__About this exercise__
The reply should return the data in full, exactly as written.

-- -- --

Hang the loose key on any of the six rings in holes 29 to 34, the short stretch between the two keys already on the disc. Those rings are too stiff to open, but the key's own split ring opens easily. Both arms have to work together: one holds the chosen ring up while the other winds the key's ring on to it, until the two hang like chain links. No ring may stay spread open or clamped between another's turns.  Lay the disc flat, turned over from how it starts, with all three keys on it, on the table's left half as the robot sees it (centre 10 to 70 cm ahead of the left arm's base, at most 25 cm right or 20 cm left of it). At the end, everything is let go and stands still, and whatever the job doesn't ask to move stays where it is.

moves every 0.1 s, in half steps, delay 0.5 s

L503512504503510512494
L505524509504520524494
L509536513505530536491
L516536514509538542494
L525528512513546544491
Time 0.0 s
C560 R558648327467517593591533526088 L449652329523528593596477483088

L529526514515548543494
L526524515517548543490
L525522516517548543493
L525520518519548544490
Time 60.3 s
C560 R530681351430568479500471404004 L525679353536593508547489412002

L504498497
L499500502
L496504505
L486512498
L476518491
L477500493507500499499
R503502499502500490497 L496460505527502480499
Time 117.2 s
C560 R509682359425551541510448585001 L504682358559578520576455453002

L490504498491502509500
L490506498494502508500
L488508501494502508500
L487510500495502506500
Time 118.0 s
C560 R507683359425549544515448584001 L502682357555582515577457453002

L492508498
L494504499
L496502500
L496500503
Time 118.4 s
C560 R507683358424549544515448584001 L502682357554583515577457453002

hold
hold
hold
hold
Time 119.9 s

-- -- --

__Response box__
Hang the loose key on any of the six rings in holes 29 to 34, the short stretch between the two keys already on the disc. Those rings are too stiff to open, but the key's own split ring opens easily. Both arms have to work together: one holds the chosen ring up while the other winds the key's ring on to it, until the two hang like chain links. No ring may stay spread open or clamped between another's turns.  Lay the disc flat, turned over from how it starts, with all three keys on it, on the table's left half as the robot sees it (centre 10 to 70 cm ahead of the left arm's base, at most 25 cm right or 20 cm left of it). At the end, everything is let go and stands still, and whatever the job doesn't ask to move stays where it is.

moves every 0.1 s, in half steps, delay 0.5 s

L503512504503510512494
L505524509504520524494
L509536513505530536491
L516536514509538542494
L525528512513546544491
Time 0.0 s
C560 R558648327467517593591533526088 L449652329523528593596477483088

L529526514515548543494
L526524515517548543490
L525522516517548543493
L525520518519548544490
Time 60.3 s
C560 R530681351430568479500471404004 L525679353536593508547489412002

L504498497
L499500502
L496504505
L486512498
L476518491
L477500493507500499499
R503502499502500490497 L496460505527502480499
Time 117.2 s
C560 R509682359425551541510448585001 L504682358559578520576455453002

L490504498491502509500
L490506498494502508500
L488508501494502508500
L487510500495502506500
Time 118.0 s
C560 R507683359425549544515448584001 L502682357555582515577457453002

L492508498
L494504499
L496502500
L496500503
Time 118.4 s
C560 R507683358424549544515448584001 L502682357554583515577457453002

hold
hold
hold
hold
Time 119.9 s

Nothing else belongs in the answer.